The judicial dilemma is to balance the rights of the individual to have his “day in Court” with the pressure to assure that justice for all is administered in a timely and expeditious manner by keeping judicial calendars moving and trying to urge disputing parties to utilize alternative methods of conflict resolution, To further complicate the task, as a result of a series of revisions of codes of judicial oversight and the evolution of commissions on judicial conduct during recent decades, trial court judges are charged with balancing their judicial demeanor with the requirement that they maintain decorum within the courtroom.
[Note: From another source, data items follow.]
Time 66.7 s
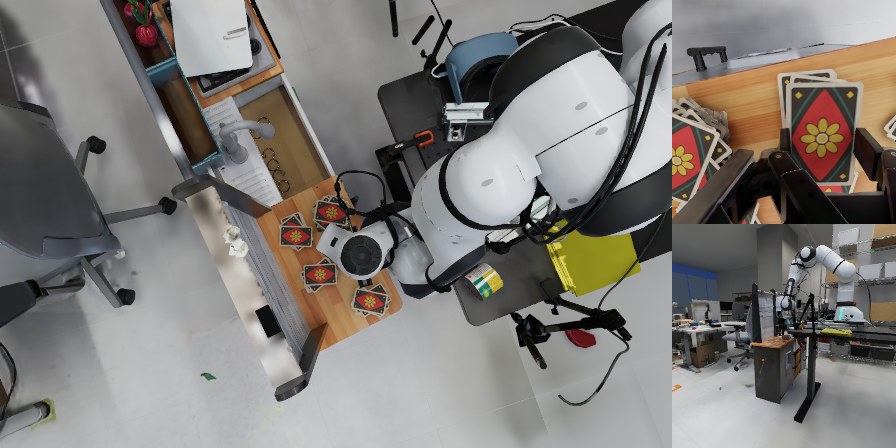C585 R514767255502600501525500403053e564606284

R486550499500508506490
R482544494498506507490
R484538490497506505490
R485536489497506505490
When confronted by the behavior of a vexatious litigant, who behaves in a manner signifying that they are an exception to the usual rules of the Court, balancing judicial demeanor with courtroom decorum can present a formidable judicial challenge.

Two instances of where this complex dynamic can strain the litigation management skills of even the most experienced judge include civil cases brought by vexatious litigants and the emotionally charged disputes, including custody matters,  that are brought before a Family Court. In the former instance, as already mentioned, the litigant vehemently resists normal judicial suggestion and even the requirement that they engage in good faith in a process of alternative conflict resolution. Such efforts are perceived by these litigants as a threat to sustaining the ongoing litigation process which, as described above, for the vexatious litigant is an end unto itself. In the latter instance, custody battles and parental misconduct allegations are often presented in the service of punishing the other party. In the extreme, it is not unknown in family court for even a spousal batterer to attempt to highjack the Court proceedings as a way to continue their domination and victimization of their abused spouse.

[1] Vexatious litigation is legal action which is brought, regardless of its merits, solely to harass or subdue an adversary. It may take the form of a primary frivolous lawsuit or may be the repetitive, burdensome, and unwarranted filing of meritless motions in a matter which is otherwise a meritorious cause of action. It is considered an abuse of the judicial process and almost always brings down sanctions on the offender.

[2] Under California law (Code of Civil Procedure, section 391(b)) a vexatious litigant is someone in at least one of the following categories:

1. In the immediately preceding seven-year period has commenced, prosecuted, or maintained in propria persona at least five litigations other than in a small claims court that have been (i) finally determined adversely to the person or (ii) unjustifiably permitted to remain pending at least two years without having been brought to trial or hearing.

2. After a litigation has been finally determined against the person, (he or she) repeatedly relitigates or attempts to relitigate, in propria persona, either (i) the validity of the determination against the same defendant or defendants as to whom the litigation was finally determined or (ii) the cause of action, claim, controversy, or any of the issues of fact or law, determined or concluded by the final determination against the same defendant or defendants as to whom the litigation was finally determined.

3. In any litigation while acting in propria persona, repeatedly files unmeritorious motions, pleadings, or other papers, conducts unnecessary discovery, or engages in other tactics that are frivolous or solely intended to cause unnecessary delay.

4. Has previously been declared to be a vexatious litigant by any state or federal court of record in any action or proceeding based upon the same or substantially similar facts, transaction, or occurrence.